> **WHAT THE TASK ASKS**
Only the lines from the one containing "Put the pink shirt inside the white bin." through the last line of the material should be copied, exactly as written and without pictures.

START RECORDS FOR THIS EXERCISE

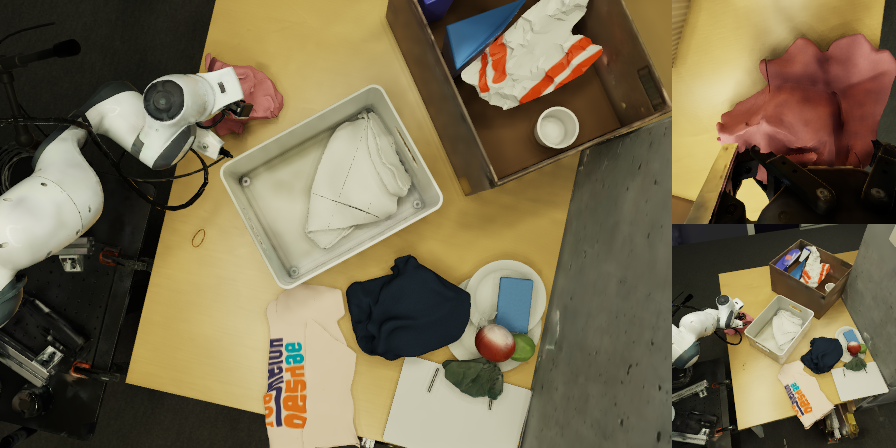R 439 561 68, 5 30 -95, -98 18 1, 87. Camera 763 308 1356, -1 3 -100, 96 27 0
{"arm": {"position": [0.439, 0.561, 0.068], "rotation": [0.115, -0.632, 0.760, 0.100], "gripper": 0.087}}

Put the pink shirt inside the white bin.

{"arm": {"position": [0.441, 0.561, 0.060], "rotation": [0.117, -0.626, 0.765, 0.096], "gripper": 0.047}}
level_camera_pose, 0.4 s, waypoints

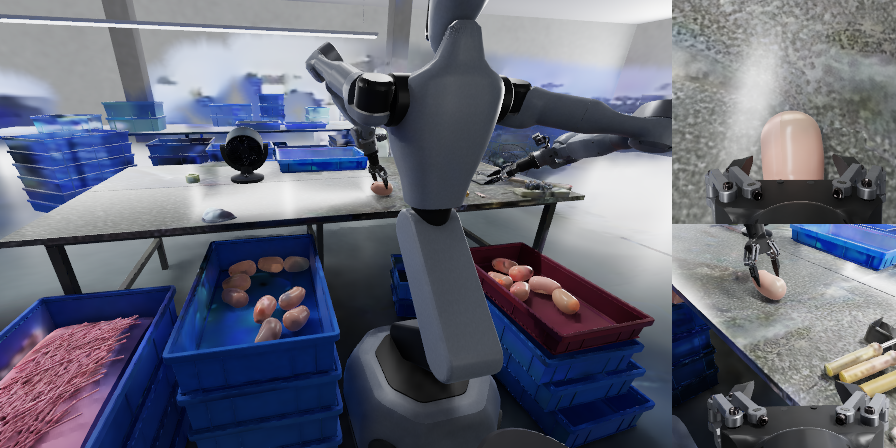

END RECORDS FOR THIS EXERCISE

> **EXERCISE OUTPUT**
Put the pink shirt inside the white bin.

{"arm": {"position": [0.441, 0.561, 0.060], "rotation": [0.117, -0.626, 0.765, 0.096], "gripper": 0.047}}
level_camera_pose, 0.4 s, waypoints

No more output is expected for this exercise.